Quantum signal processing in Hilbert space fragmented systems

This paper proposes a protocol that extends Quantum Signal Processing to nonintegrable systems by leveraging Hilbert space fragmentation in a pair-hopping model, enabling flexible nonequilibrium control in integrable sectors and parallel manipulation of multiple quantum dynamics within a single system.

The Gist

The Big Picture: Taming the Quantum Chaos

Imagine you are trying to conduct a massive orchestra. In a normal quantum system (like a chaotic jazz band), every instrument is listening to every other instrument. If you try to change the tempo of just the violins, the drums and trumpets immediately react, and the whole song turns into a messy, predictable noise called thermalization. In physics, this means the system "forgets" its starting state and settles into a boring, uniform heat.

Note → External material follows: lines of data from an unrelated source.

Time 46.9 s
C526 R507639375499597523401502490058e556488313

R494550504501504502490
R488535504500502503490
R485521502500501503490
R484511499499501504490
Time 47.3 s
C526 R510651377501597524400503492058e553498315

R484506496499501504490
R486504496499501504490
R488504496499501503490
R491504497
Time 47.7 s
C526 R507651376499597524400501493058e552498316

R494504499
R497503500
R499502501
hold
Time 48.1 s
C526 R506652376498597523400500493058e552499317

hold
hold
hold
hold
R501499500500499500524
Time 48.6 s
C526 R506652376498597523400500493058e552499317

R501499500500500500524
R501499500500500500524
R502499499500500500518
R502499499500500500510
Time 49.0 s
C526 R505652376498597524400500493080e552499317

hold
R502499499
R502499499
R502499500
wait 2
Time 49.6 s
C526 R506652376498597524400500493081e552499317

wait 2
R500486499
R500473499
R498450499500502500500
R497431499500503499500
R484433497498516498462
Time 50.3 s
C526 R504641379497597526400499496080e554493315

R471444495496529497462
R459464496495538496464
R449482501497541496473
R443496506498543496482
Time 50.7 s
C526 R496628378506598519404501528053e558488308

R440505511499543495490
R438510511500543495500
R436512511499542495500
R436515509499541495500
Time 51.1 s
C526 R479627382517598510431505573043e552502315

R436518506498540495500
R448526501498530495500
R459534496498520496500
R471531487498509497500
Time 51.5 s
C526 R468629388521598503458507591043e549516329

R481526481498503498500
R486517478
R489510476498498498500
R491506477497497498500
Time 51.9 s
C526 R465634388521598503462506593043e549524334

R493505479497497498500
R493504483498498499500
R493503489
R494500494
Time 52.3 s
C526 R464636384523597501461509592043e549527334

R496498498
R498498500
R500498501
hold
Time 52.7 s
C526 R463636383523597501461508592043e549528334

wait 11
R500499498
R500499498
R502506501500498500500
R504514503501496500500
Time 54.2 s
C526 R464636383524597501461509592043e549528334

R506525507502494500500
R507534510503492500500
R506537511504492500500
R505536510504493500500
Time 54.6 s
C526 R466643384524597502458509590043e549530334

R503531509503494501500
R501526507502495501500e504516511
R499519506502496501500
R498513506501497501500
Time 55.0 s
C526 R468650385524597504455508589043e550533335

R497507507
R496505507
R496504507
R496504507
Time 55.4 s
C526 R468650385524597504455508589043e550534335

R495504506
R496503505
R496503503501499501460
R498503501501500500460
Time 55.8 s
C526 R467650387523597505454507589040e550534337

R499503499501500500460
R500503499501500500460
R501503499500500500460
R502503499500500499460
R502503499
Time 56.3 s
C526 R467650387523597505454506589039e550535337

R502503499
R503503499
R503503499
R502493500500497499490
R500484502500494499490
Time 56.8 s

For a long time, scientists could only conduct these quantum orchestras if the musicians were perfectly disciplined (a system called integrable). If the musicians were chaotic (non-integrable), you couldn't control them.

This paper introduces a brilliant new trick: Hilbert Space Fragmentation (HSF). Think of this as building invisible, soundproof walls inside the orchestra hall. Suddenly, the chaotic jazz band is split into separate rooms. In some rooms, the musicians are still chaotic. But in other rooms, they are perfectly disciplined.

The authors show that by using a technique called Quantum Signal Processing (QSP), they can conduct the music in the "disciplined rooms" with incredible precision, while the "chaotic rooms" just do their own thing. Even better, they can conduct multiple different songs in different rooms at the exact same time, all within the same building.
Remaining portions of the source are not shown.